Carbon management makes sense for the 5000 fossil fuel powered electric generating stations in the U.S. (76) and roughly 20,000 in the world and for some 3X that number later in the century, assuming the plants will be large enough to make the process economical. The number of sources is relatively small and the quantity of emissions per source large compared to the 700 million vehicles and hundreds of millions of businesses and residences that produce GHG emissions.

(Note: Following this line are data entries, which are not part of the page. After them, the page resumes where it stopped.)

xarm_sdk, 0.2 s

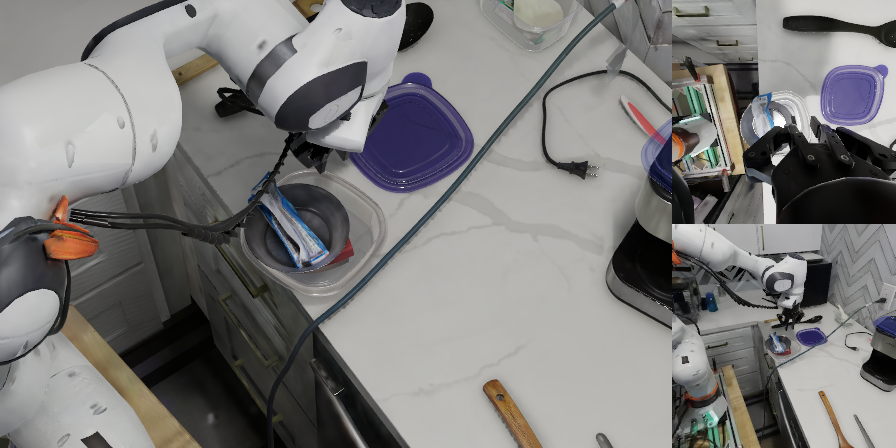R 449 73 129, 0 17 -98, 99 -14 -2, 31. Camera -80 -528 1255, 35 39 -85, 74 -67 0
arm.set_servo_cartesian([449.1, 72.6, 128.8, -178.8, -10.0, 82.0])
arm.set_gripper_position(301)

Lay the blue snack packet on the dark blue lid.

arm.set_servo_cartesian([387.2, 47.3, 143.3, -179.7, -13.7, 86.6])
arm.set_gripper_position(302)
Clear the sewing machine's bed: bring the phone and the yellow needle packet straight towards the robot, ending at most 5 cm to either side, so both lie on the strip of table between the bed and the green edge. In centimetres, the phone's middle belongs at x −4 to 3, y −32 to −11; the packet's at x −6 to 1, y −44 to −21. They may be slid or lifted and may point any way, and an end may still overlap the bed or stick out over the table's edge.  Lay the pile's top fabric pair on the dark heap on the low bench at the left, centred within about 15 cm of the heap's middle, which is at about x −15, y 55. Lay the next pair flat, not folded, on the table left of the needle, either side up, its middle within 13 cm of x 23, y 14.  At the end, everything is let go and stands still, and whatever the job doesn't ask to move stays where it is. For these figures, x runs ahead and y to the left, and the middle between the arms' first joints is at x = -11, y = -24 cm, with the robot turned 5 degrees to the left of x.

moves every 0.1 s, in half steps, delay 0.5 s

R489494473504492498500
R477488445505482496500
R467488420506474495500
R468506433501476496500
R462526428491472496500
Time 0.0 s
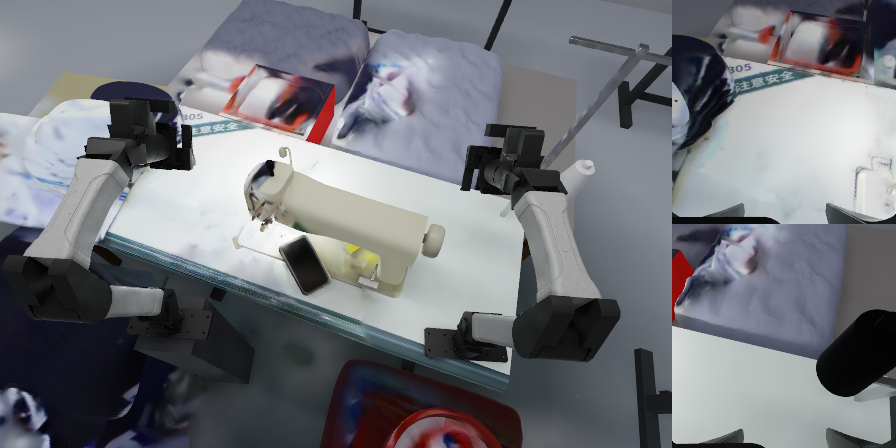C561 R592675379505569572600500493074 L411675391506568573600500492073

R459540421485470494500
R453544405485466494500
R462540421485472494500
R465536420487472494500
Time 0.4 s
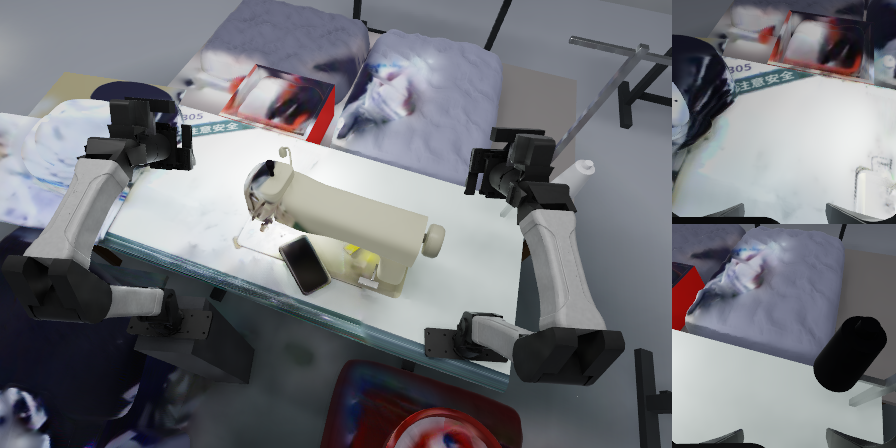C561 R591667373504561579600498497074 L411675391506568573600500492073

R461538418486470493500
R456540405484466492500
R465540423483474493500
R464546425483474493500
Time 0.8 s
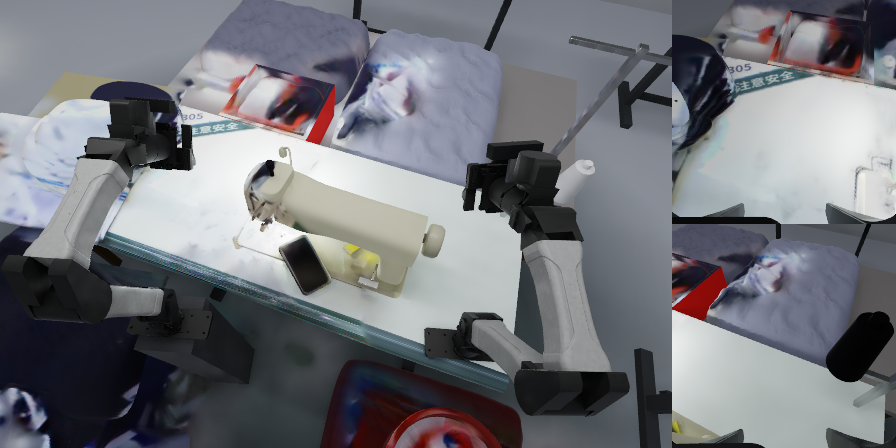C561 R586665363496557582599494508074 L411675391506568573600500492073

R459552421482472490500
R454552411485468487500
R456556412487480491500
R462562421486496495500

The problem is that the existing technologies for removing carbon dioxide from gas streams that could be applied to power plant emissions were developed in the 1930’s for removing high (>20%) levels of carbon dioxide from natural gas, a product with a market value. The low levels of carbon dioxide (3-12%) in power plant emissions (77), coupled with the fact that it has no economic value on the scale on which it would be recovered, means that the amount of energy required to capture it (absorption in an amine solution under high pressure), regenerate the capture solution and compress the gas prior to disposal is prohibitively expensive, an estimated $100-300 per metric ton of carbon equivalent (the way in which carbon dioxide disposal costs are calculated). This is enough to add 30-60% or more to the cost of electricity (78-80).

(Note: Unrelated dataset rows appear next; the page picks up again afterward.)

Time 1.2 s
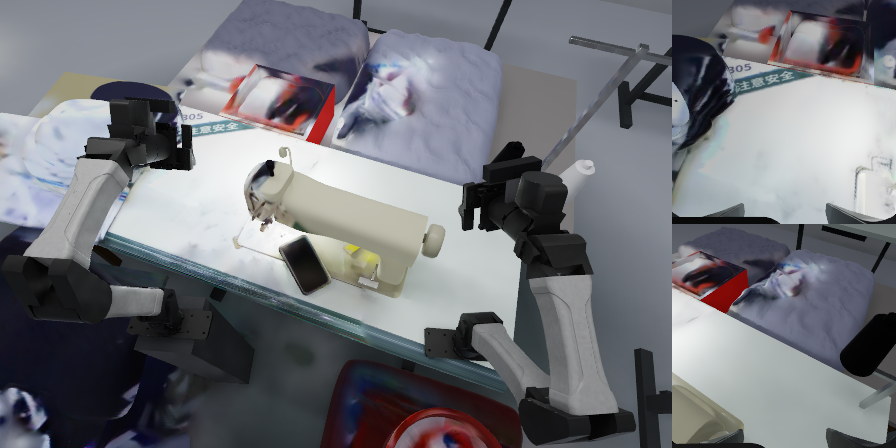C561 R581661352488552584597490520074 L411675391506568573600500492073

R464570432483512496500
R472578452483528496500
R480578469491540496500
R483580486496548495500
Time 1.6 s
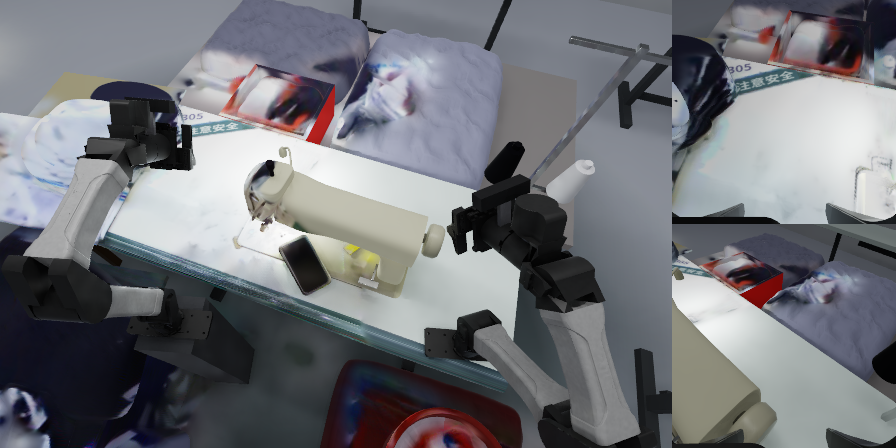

In 2000, the U.S. DOE had a stated goal of reducing this cost to $5-10/ton with a target date of 2015 for new technologies that met this target to be perfected and with implementation to begin shortly thereafter at all existing and new stations (80, 81). The implementation of carbon management using these technologies was predicted by the U.S. DOE to reduce U.S. carbon emissions by 145 million metric tons of carbon per year and global emissions by 270 million by 2030 (82). However, since global GHG emissions may approach 10 billion tons as carbon by 2030, this carbon management program, even if successful, would have little impact on reducing GHG forcing (52).